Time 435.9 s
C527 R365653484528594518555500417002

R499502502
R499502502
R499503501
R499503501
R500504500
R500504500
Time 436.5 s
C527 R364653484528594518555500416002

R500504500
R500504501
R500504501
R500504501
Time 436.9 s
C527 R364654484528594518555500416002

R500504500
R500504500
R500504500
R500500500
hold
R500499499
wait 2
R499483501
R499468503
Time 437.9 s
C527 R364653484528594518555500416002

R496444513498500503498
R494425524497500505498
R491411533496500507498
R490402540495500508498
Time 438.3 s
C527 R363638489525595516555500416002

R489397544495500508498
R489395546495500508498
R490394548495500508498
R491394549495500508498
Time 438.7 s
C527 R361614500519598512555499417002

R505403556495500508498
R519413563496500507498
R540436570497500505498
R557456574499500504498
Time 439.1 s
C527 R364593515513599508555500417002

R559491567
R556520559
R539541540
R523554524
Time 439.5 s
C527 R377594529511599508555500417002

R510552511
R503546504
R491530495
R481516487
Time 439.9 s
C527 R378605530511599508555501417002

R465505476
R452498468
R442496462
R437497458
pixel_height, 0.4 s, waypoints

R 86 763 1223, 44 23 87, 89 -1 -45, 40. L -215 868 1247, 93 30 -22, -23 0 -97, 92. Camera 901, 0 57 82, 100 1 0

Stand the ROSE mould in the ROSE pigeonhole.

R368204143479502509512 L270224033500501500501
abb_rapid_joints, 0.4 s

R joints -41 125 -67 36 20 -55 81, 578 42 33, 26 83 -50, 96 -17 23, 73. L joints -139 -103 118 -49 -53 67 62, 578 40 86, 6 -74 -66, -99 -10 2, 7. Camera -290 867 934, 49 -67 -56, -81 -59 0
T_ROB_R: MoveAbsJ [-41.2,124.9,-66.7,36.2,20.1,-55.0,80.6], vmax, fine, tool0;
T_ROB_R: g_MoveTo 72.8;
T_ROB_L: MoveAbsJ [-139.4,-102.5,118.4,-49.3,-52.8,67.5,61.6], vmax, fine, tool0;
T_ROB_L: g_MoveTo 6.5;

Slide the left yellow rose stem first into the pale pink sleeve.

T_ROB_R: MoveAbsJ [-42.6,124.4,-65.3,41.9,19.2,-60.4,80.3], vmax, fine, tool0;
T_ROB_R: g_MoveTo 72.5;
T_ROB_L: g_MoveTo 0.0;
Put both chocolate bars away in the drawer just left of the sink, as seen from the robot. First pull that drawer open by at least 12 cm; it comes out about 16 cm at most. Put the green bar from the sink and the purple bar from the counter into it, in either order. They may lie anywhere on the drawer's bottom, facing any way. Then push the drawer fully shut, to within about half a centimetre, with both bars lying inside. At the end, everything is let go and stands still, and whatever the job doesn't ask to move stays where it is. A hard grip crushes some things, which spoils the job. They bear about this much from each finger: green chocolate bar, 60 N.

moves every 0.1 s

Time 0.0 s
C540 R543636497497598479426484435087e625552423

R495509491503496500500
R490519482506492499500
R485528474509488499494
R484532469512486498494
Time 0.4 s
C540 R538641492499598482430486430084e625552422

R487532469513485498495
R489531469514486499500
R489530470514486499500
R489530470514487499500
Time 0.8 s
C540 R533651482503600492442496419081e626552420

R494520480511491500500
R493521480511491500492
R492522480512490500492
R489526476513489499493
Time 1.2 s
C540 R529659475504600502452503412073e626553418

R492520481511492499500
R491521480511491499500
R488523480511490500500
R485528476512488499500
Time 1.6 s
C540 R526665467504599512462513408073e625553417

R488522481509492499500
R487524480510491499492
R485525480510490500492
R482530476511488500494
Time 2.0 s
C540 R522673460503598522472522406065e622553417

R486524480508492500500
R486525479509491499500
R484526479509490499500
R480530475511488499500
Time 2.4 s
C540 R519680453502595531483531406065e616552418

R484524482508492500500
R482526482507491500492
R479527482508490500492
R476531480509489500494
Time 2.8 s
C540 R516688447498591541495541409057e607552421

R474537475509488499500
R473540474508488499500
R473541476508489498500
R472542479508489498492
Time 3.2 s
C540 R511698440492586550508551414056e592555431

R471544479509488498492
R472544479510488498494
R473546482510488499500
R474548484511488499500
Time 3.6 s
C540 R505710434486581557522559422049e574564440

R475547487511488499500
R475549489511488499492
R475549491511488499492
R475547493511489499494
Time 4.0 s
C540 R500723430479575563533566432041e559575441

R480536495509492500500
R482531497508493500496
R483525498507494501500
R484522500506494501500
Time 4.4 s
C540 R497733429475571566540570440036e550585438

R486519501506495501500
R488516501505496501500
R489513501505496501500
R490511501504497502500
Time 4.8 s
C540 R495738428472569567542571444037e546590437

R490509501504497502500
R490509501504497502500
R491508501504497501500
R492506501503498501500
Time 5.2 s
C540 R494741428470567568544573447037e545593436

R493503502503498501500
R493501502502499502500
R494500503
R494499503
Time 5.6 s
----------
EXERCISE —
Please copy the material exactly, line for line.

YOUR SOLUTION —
Time 435.9 s
C527 R365653484528594518555500417002

R499502502
R499502502
R499503501
R499503501
R500504500
R500504500
Time 436.5 s
C527 R364653484528594518555500416002

R500504500
R500504501
R500504501
R500504501
Time 436.9 s
C527 R364654484528594518555500416002

R500504500
R500504500
R500504500
R500500500
hold
R500499499
wait 2
R499483501
R499468503
Time 437.9 s
C527 R364653484528594518555500416002

R496444513498500503498
R494425524497500505498
R491411533496500507498
R490402540495500508498
Time 438.3 s
C527 R363638489525595516555500416002

R489397544495500508498
R489395546495500508498
R490394548495500508498
R491394549495500508498
Time 438.7 s
C527 R361614500519598512555499417002

R505403556495500508498
R519413563496500507498
R540436570497500505498
R557456574499500504498
Time 439.1 s
C527 R364593515513599508555500417002

R559491567
R556520559
R539541540
R523554524
Time 439.5 s
C527 R377594529511599508555500417002

R510552511
R503546504
R491530495
R481516487
Time 439.9 s
C527 R378605530511599508555501417002

R465505476
R452498468
R442496462
R437497458
pixel_height, 0.4 s, waypoints

R 86 763 1223, 44 23 87, 89 -1 -45, 40. L -215 868 1247, 93 30 -22, -23 0 -97, 92. Camera 901, 0 57 82, 100 1 0

Stand the ROSE mould in the ROSE pigeonhole.

R368204143479502509512 L270224033500501500501
abb_rapid_joints, 0.4 s

R joints -41 125 -67 36 20 -55 81, 578 42 33, 26 83 -50, 96 -17 23, 73. L joints -139 -103 118 -49 -53 67 62, 578 40 86, 6 -74 -66, -99 -10 2, 7. Camera -290 867 934, 49 -67 -56, -81 -59 0
T_ROB_R: MoveAbsJ [-41.2,124.9,-66.7,36.2,20.1,-55.0,80.6], vmax, fine, tool0;
T_ROB_R: g_MoveTo 72.8;
T_ROB_L: MoveAbsJ [-139.4,-102.5,118.4,-49.3,-52.8,67.5,61.6], vmax, fine, tool0;
T_ROB_L: g_MoveTo 6.5;

Slide the left yellow rose stem first into the pale pink sleeve.

T_ROB_R: MoveAbsJ [-42.6,124.4,-65.3,41.9,19.2,-60.4,80.3], vmax, fine, tool0;
T_ROB_R: g_MoveTo 72.5;
T_ROB_L: g_MoveTo 0.0;
Put both chocolate bars away in the drawer just left of the sink, as seen from the robot. First pull that drawer open by at least 12 cm; it comes out about 16 cm at most. Put the green bar from the sink and the purple bar from the counter into it, in either order. They may lie anywhere on the drawer's bottom, facing any way. Then push the drawer fully shut, to within about half a centimetre, with both bars lying inside. At the end, everything is let go and stands still, and whatever the job doesn't ask to move stays where it is. A hard grip crushes some things, which spoils the job. They bear about this much from each finger: green chocolate bar, 60 N.

moves every 0.1 s

Time 0.0 s
C540 R543636497497598479426484435087e625552423

R495509491503496500500
R490519482506492499500
R485528474509488499494
R484532469512486498494
Time 0.4 s
C540 R538641492499598482430486430084e625552422

R487532469513485498495
R489531469514486499500
R489530470514486499500
R489530470514487499500
Time 0.8 s
C540 R533651482503600492442496419081e626552420

R494520480511491500500
R493521480511491500492
R492522480512490500492
R489526476513489499493
Time 1.2 s
C540 R529659475504600502452503412073e626553418

R492520481511492499500
R491521480511491499500
R488523480511490500500
R485528476512488499500
Time 1.6 s
C540 R526665467504599512462513408073e625553417

R488522481509492499500
R487524480510491499492
R485525480510490500492
R482530476511488500494
Time 2.0 s
C540 R522673460503598522472522406065e622553417

R486524480508492500500
R486525479509491499500
R484526479509490499500
R480530475511488499500
Time 2.4 s
C540 R519680453502595531483531406065e616552418

R484524482508492500500
R482526482507491500492
R479527482508490500492
R476531480509489500494
Time 2.8 s
C540 R516688447498591541495541409057e607552421

R474537475509488499500
R473540474508488499500
R473541476508489498500
R472542479508489498492
Time 3.2 s
C540 R511698440492586550508551414056e592555431

R471544479509488498492
R472544479510488498494
R473546482510488499500
R474548484511488499500
Time 3.6 s
C540 R505710434486581557522559422049e574564440

R475547487511488499500
R475549489511488499492
R475549491511488499492
R475547493511489499494
Time 4.0 s
C540 R500723430479575563533566432041e559575441

R480536495509492500500
R482531497508493500496
R483525498507494501500
R484522500506494501500
Time 4.4 s
C540 R497733429475571566540570440036e550585438

R486519501506495501500
R488516501505496501500
R489513501505496501500
R490511501504497502500
Time 4.8 s
C540 R495738428472569567542571444037e546590437

R490509501504497502500
R490509501504497502500
R491508501504497501500
R492506501503498501500
Time 5.2 s
C540 R494741428470567568544573447037e545593436

R493503502503498501500
R493501502502499502500
R494500503
R494499503
Time 5.6 s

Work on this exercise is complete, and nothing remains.